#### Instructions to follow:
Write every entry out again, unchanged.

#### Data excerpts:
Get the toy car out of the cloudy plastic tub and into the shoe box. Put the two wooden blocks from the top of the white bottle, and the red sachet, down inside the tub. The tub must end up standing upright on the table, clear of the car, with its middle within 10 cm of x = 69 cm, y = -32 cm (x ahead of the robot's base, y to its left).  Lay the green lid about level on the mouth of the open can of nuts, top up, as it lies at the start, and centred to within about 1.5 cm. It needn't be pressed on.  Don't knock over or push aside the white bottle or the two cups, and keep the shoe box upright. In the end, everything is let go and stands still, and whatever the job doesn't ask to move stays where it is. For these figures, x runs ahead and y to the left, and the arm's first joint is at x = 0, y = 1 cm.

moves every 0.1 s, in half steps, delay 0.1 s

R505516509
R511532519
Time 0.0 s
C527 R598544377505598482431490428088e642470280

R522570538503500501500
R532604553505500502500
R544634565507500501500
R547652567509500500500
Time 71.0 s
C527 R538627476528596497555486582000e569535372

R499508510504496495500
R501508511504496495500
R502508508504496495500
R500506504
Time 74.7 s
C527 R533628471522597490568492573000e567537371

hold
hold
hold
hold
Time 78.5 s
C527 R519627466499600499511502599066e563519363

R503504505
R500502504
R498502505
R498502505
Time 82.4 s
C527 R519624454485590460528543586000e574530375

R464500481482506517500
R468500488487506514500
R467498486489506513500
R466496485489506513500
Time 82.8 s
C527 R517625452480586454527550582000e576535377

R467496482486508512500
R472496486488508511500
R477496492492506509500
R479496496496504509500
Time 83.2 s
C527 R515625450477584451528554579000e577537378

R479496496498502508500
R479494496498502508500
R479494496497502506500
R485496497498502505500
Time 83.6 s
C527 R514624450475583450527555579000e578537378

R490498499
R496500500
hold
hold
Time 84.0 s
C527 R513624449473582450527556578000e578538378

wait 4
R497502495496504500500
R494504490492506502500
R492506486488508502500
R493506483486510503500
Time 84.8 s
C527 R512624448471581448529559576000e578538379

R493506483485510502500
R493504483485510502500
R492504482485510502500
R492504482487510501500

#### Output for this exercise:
Get the toy car out of the cloudy plastic tub and into the shoe box. Put the two wooden blocks from the top of the white bottle, and the red sachet, down inside the tub. The tub must end up standing upright on the table, clear of the car, with its middle within 10 cm of x = 69 cm, y = -32 cm (x ahead of the robot's base, y to its left).  Lay the green lid about level on the mouth of the open can of nuts, top up, as it lies at the start, and centred to within about 1.5 cm. It needn't be pressed on.  Don't knock over or push aside the white bottle or the two cups, and keep the shoe box upright. In the end, everything is let go and stands still, and whatever the job doesn't ask to move stays where it is. For these figures, x runs ahead and y to the left, and the arm's first joint is at x = 0, y = 1 cm.

moves every 0.1 s, in half steps, delay 0.1 s

R505516509
R511532519
Time 0.0 s
C527 R598544377505598482431490428088e642470280

R522570538503500501500
R532604553505500502500
R544634565507500501500
R547652567509500500500
Time 71.0 s
C527 R538627476528596497555486582000e569535372

R499508510504496495500
R501508511504496495500
R502508508504496495500
R500506504
Time 74.7 s
C527 R533628471522597490568492573000e567537371

hold
hold
hold
hold
Time 78.5 s
C527 R519627466499600499511502599066e563519363

R503504505
R500502504
R498502505
R498502505
Time 82.4 s
C527 R519624454485590460528543586000e574530375

R464500481482506517500
R468500488487506514500
R467498486489506513500
R466496485489506513500
Time 82.8 s
C527 R517625452480586454527550582000e576535377

R467496482486508512500
R472496486488508511500
R477496492492506509500
R479496496496504509500
Time 83.2 s
C527 R515625450477584451528554579000e577537378

R479496496498502508500
R479494496498502508500
R479494496497502506500
R485496497498502505500
Time 83.6 s
C527 R514624450475583450527555579000e578537378

R490498499
R496500500
hold
hold
Time 84.0 s
C527 R513624449473582450527556578000e578538378

wait 4
R497502495496504500500
R494504490492506502500
R492506486488508502500
R493506483486510503500
Time 84.8 s
C527 R512624448471581448529559576000e578538379

R493506483485510502500
R493504483485510502500
R492504482485510502500
R492504482487510501500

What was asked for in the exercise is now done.